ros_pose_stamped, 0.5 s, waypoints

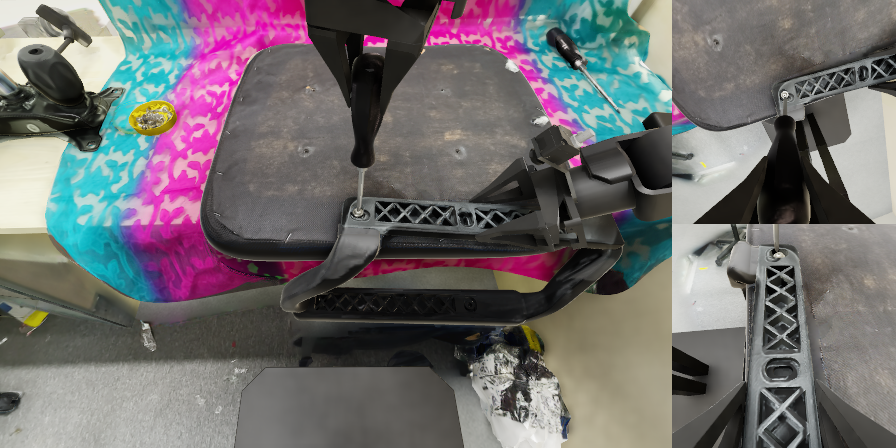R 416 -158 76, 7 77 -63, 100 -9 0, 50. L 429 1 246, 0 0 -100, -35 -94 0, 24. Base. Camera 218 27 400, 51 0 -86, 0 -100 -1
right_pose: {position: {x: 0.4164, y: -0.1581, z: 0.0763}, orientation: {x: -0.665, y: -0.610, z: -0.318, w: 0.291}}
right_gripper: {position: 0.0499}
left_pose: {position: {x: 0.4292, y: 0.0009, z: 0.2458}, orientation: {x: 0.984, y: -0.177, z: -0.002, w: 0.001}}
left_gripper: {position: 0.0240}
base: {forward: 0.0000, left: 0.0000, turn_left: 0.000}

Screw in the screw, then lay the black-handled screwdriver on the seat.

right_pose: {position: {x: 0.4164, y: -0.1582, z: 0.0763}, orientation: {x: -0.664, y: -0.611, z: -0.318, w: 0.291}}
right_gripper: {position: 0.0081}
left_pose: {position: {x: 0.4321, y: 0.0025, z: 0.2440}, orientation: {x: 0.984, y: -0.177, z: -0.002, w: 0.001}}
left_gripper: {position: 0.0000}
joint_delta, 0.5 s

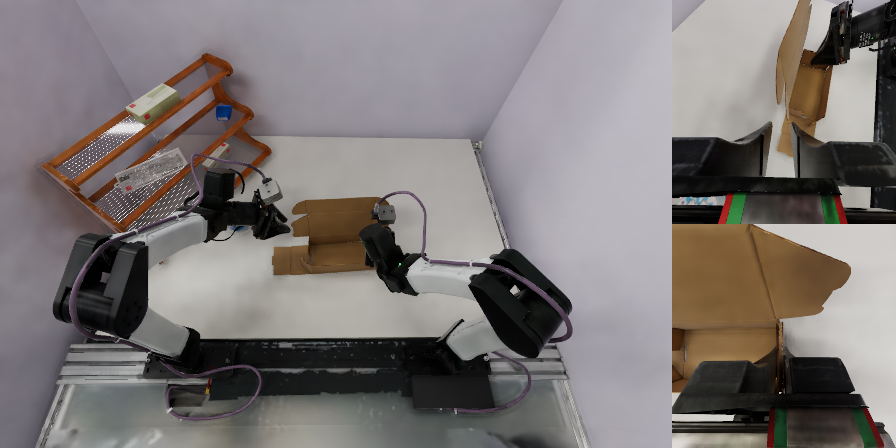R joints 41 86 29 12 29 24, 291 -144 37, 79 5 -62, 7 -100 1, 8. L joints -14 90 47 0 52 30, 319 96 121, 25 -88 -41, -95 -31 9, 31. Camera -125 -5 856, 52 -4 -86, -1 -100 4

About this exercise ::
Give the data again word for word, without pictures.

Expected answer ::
ros_pose_stamped, 0.5 s, waypoints

R 416 -158 76, 7 77 -63, 100 -9 0, 50. L 429 1 246, 0 0 -100, -35 -94 0, 24. Base. Camera 218 27 400, 51 0 -86, 0 -100 -1
right_pose: {position: {x: 0.4164, y: -0.1581, z: 0.0763}, orientation: {x: -0.665, y: -0.610, z: -0.318, w: 0.291}}
right_gripper: {position: 0.0499}
left_pose: {position: {x: 0.4292, y: 0.0009, z: 0.2458}, orientation: {x: 0.984, y: -0.177, z: -0.002, w: 0.001}}
left_gripper: {position: 0.0240}
base: {forward: 0.0000, left: 0.0000, turn_left: 0.000}

Screw in the screw, then lay the black-handled screwdriver on the seat.

right_pose: {position: {x: 0.4164, y: -0.1582, z: 0.0763}, orientation: {x: -0.664, y: -0.611, z: -0.318, w: 0.291}}
right_gripper: {position: 0.0081}
left_pose: {position: {x: 0.4321, y: 0.0025, z: 0.2440}, orientation: {x: 0.984, y: -0.177, z: -0.002, w: 0.001}}
left_gripper: {position: 0.0000}
joint_delta, 0.5 s

R joints 41 86 29 12 29 24, 291 -144 37, 79 5 -62, 7 -100 1, 8. L joints -14 90 47 0 52 30, 319 96 121, 25 -88 -41, -95 -31 9, 31. Camera -125 -5 856, 52 -4 -86, -1 -100 4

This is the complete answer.